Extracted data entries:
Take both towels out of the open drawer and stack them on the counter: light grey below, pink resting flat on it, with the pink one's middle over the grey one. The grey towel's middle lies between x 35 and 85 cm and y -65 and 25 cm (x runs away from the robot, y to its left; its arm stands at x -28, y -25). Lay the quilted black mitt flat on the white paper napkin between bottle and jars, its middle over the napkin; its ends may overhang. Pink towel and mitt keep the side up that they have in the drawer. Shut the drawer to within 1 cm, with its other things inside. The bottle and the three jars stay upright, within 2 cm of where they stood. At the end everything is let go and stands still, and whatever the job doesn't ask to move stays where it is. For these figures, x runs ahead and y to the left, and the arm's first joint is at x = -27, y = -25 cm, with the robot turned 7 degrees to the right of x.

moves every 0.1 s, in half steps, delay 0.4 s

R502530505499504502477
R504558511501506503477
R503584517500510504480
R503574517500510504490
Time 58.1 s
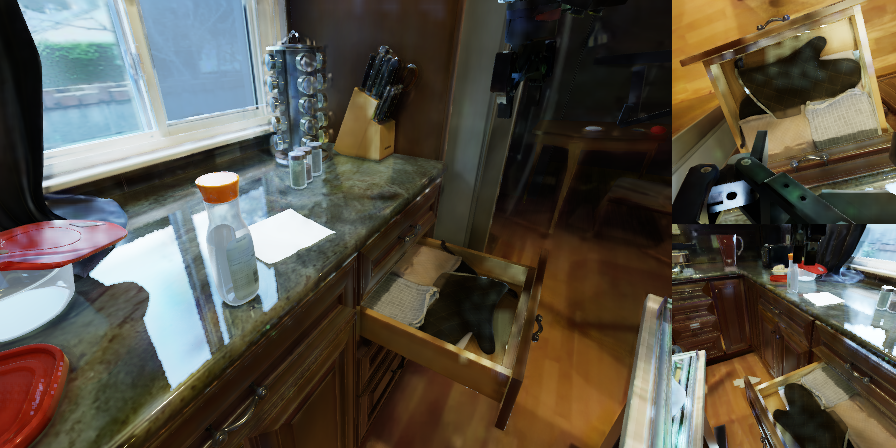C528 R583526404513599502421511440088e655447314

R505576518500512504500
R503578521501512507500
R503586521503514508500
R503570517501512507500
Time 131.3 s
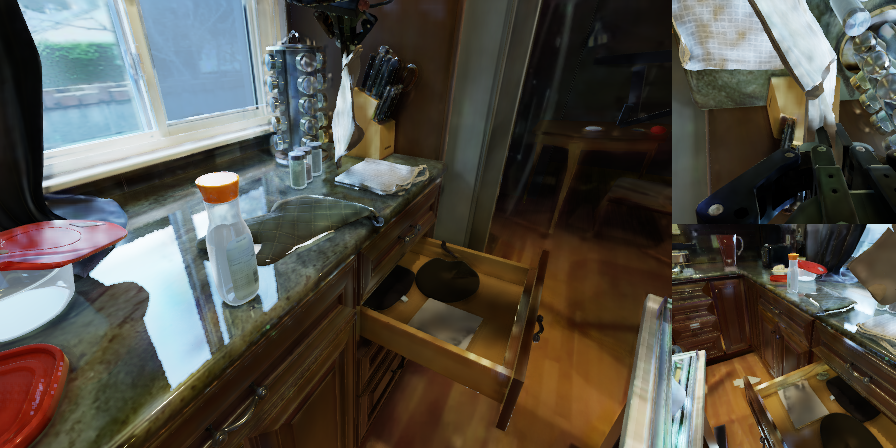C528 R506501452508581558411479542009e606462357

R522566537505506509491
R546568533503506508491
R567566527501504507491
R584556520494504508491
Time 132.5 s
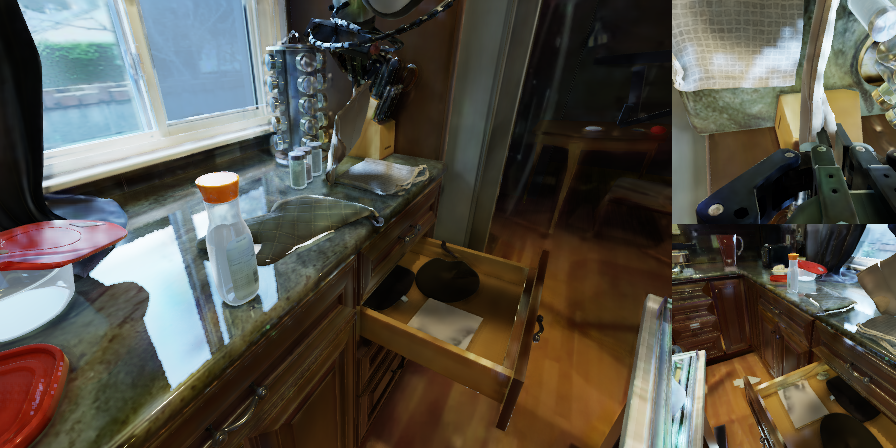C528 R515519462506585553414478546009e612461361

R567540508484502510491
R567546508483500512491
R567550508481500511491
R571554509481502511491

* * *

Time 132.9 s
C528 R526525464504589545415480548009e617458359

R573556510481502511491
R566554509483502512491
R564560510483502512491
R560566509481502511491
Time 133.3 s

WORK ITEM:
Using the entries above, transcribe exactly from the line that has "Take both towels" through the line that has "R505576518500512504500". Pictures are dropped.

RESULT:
Take both towels out of the open drawer and stack them on the counter: light grey below, pink resting flat on it, with the pink one's middle over the grey one. The grey towel's middle lies between x 35 and 85 cm and y -65 and 25 cm (x runs away from the robot, y to its left; its arm stands at x -28, y -25). Lay the quilted black mitt flat on the white paper napkin between bottle and jars, its middle over the napkin; its ends may overhang. Pink towel and mitt keep the side up that they have in the drawer. Shut the drawer to within 1 cm, with its other things inside. The bottle and the three jars stay upright, within 2 cm of where they stood. At the end everything is let go and stands still, and whatever the job doesn't ask to move stays where it is. For these figures, x runs ahead and y to the left, and the arm's first joint is at x = -27, y = -25 cm, with the robot turned 7 degrees to the right of x.

moves every 0.1 s, in half steps, delay 0.4 s

R502530505499504502477
R504558511501506503477
R503584517500510504480
R503574517500510504490
Time 58.1 s
C528 R583526404513599502421511440088e655447314

R505576518500512504500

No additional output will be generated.